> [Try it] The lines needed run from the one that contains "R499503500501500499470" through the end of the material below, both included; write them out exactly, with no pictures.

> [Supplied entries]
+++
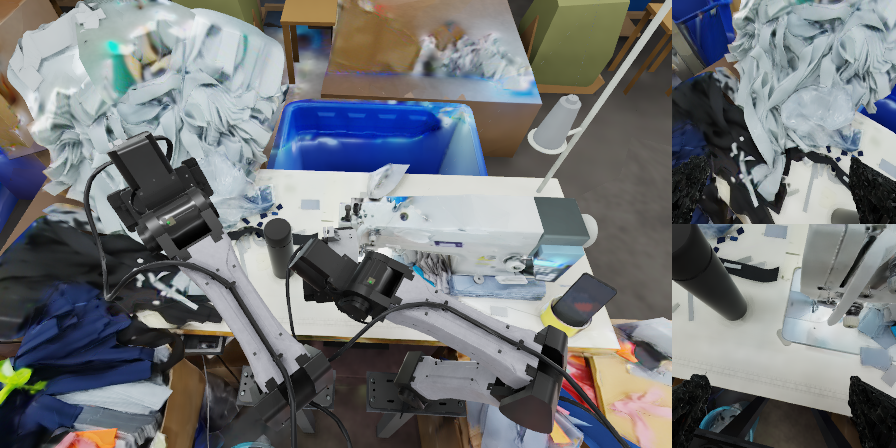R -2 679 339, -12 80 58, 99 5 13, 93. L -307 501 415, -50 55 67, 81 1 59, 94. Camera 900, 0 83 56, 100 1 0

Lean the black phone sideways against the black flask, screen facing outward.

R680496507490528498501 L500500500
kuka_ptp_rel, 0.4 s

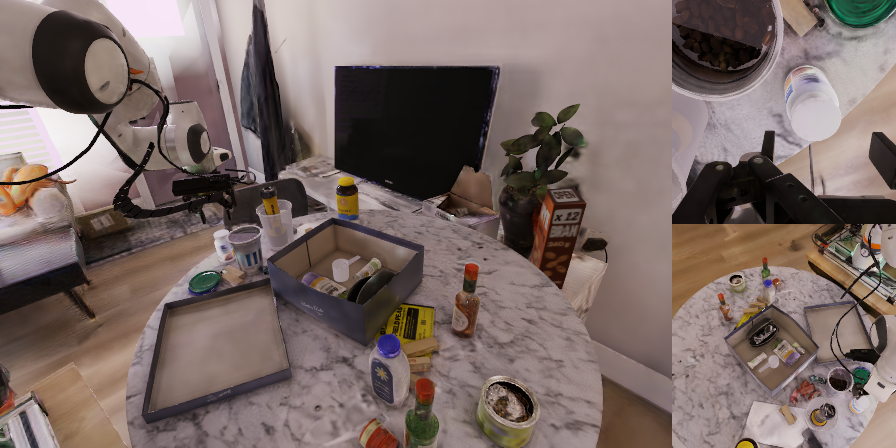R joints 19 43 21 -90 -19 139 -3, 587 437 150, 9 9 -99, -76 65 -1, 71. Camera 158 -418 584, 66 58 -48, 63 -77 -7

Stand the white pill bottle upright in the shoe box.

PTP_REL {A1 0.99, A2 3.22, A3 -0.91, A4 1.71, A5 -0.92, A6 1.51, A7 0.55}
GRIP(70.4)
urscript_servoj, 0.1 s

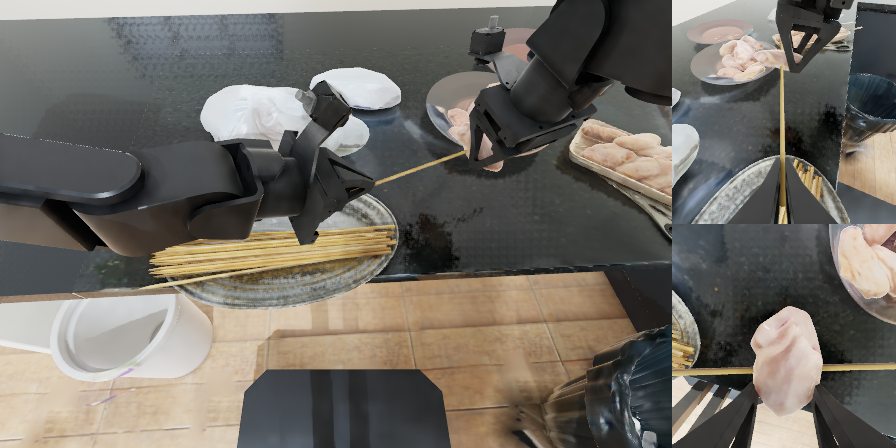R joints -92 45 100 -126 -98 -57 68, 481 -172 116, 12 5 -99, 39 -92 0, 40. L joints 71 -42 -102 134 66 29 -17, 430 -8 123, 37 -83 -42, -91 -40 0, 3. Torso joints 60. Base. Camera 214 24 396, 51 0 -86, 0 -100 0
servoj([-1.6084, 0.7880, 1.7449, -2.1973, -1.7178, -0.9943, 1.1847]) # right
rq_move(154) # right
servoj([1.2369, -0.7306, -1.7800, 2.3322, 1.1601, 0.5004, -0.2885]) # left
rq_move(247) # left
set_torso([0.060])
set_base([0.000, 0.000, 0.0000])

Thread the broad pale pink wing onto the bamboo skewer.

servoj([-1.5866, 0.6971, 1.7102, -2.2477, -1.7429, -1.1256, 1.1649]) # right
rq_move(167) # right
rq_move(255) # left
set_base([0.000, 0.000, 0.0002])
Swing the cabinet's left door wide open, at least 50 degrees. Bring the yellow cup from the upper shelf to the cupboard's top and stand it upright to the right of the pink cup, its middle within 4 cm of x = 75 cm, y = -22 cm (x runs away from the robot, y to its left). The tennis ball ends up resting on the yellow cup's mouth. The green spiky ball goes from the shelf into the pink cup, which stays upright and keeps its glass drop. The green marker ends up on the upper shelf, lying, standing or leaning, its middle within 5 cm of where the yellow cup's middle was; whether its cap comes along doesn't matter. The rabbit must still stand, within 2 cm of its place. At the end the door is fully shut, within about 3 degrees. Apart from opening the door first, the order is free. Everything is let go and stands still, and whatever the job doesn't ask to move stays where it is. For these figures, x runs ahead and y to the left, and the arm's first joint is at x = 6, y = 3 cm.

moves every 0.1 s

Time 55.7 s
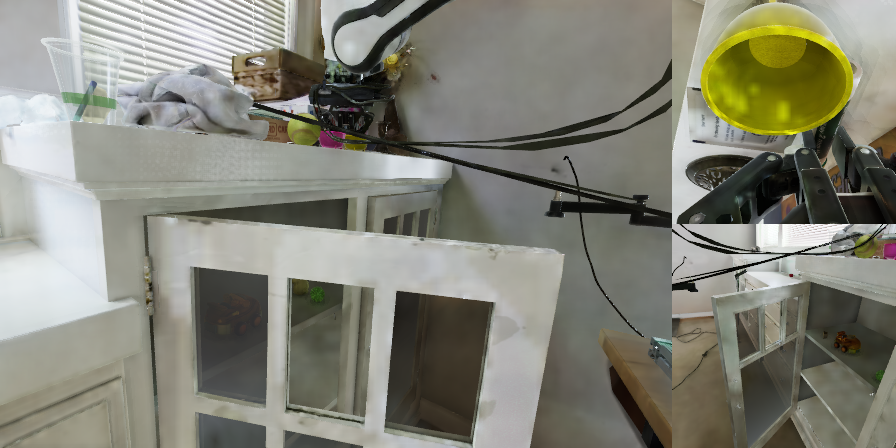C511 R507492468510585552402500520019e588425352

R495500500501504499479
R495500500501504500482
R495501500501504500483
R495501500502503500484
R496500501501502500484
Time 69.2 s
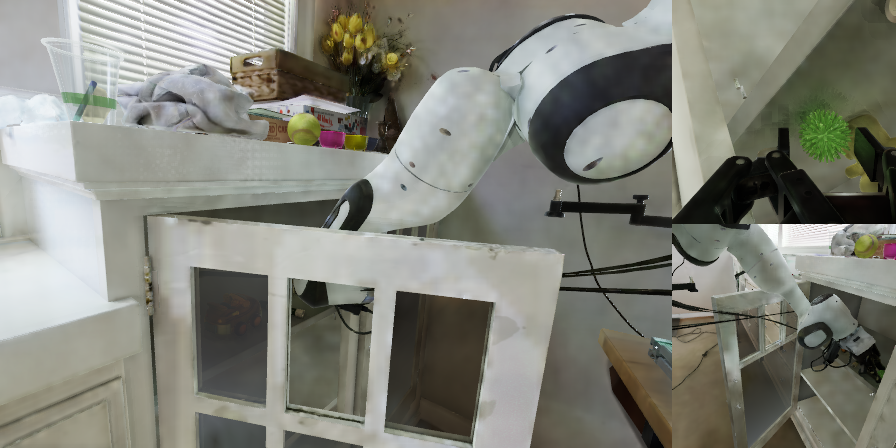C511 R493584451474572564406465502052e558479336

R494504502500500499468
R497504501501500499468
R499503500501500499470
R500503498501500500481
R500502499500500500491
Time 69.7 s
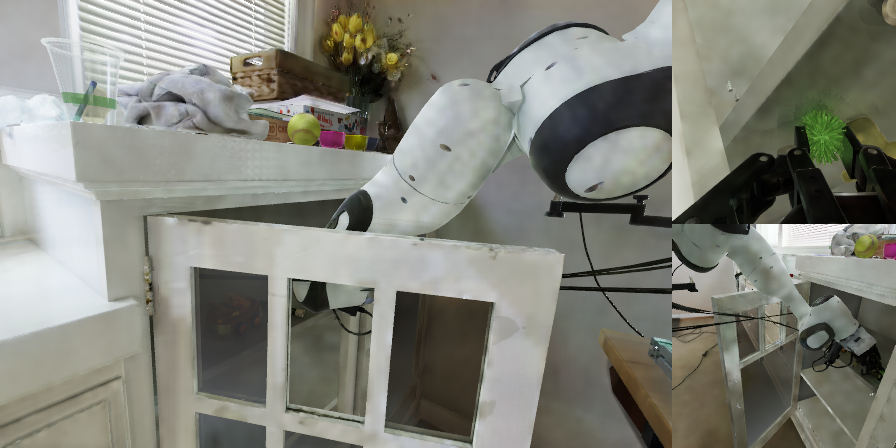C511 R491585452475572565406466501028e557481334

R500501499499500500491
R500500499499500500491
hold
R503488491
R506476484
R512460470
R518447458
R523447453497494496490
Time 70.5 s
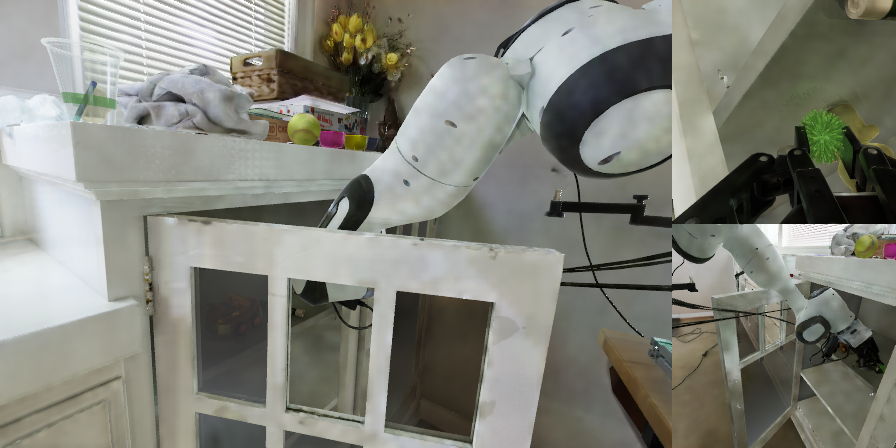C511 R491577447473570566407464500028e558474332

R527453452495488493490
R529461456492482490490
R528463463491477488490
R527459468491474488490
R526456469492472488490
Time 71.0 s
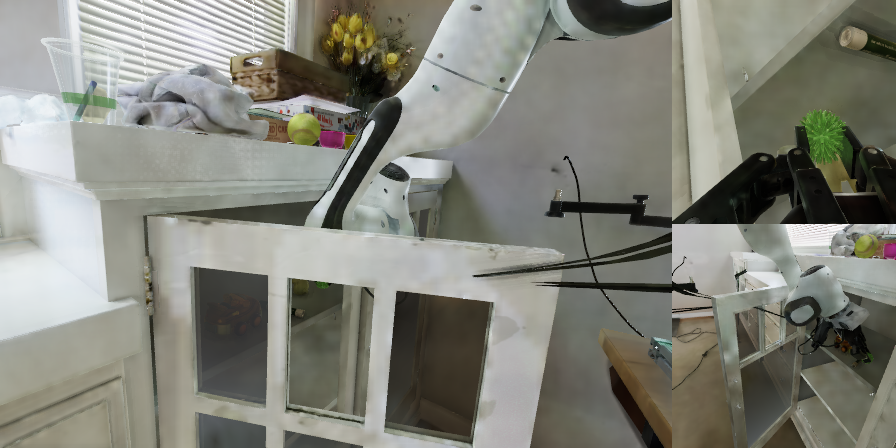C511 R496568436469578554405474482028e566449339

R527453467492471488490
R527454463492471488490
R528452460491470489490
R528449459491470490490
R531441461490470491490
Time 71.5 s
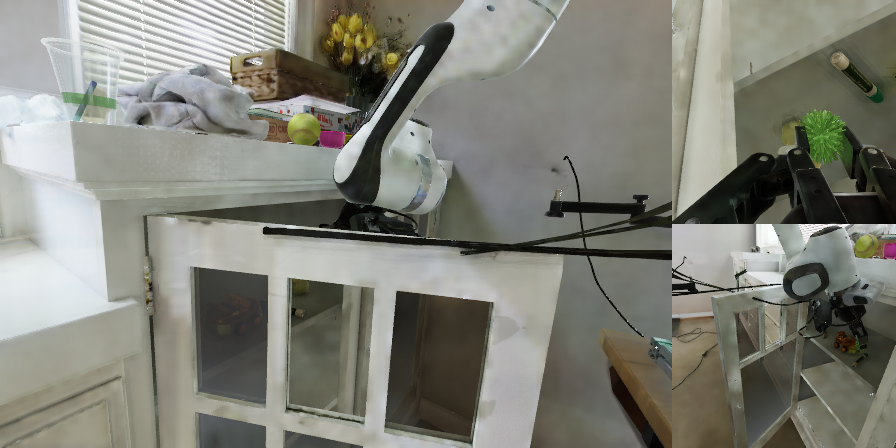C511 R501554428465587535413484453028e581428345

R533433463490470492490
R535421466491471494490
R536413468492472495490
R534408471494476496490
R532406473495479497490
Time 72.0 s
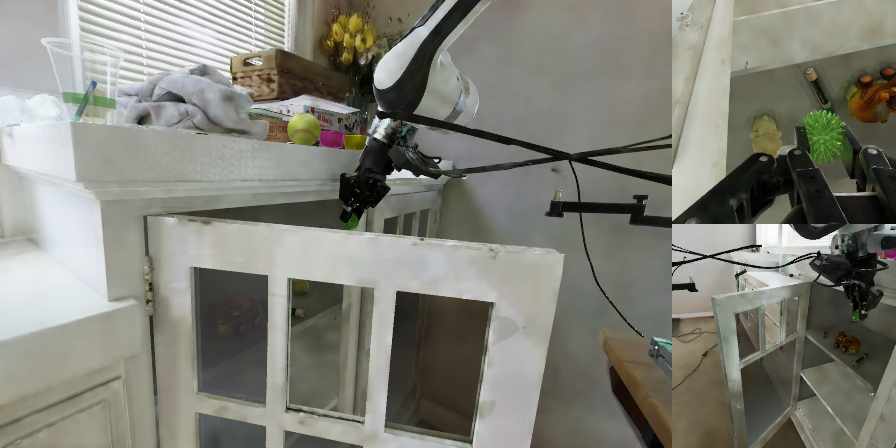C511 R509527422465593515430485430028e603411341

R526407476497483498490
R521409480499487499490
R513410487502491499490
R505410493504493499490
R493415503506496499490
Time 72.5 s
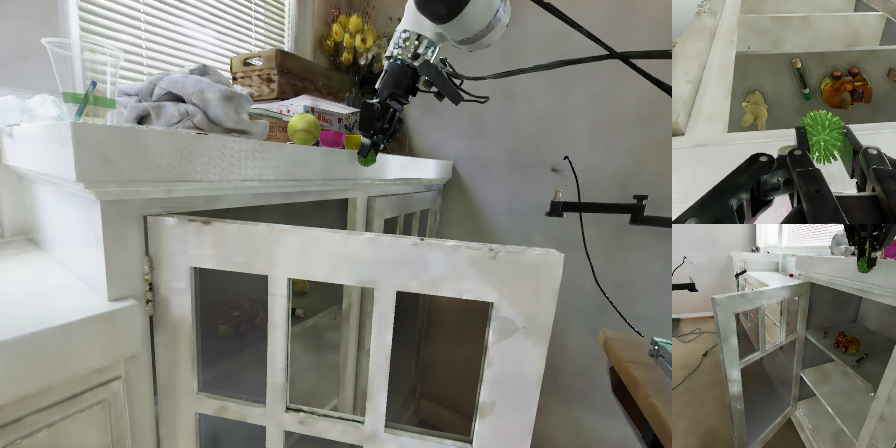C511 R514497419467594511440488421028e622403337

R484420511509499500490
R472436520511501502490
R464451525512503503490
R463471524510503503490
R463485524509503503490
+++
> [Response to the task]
R499503500501500499470
R500503498501500500481
R500502499500500500491
Time 69.7 s
C511 R491585452475572565406466501028e557481334

R500501499499500500491
R500500499499500500491
hold
R503488491
R506476484
R512460470
R518447458
R523447453497494496490
Time 70.5 s
C511 R491577447473570566407464500028e558474332

R527453452495488493490
R529461456492482490490
R528463463491477488490
R527459468491474488490
R526456469492472488490
Time 71.0 s
C511 R496568436469578554405474482028e566449339

R527453467492471488490
R527454463492471488490
R528452460491470489490
R528449459491470490490
R531441461490470491490
Time 71.5 s
C511 R501554428465587535413484453028e581428345

R533433463490470492490
R535421466491471494490
R536413468492472495490
R534408471494476496490
R532406473495479497490
Time 72.0 s
C511 R509527422465593515430485430028e603411341

R526407476497483498490
R521409480499487499490
R513410487502491499490
R505410493504493499490
R493415503506496499490
Time 72.5 s
C511 R514497419467594511440488421028e622403337

R484420511509499500490
R472436520511501502490
R464451525512503503490
R463471524510503503490
R463485524509503503490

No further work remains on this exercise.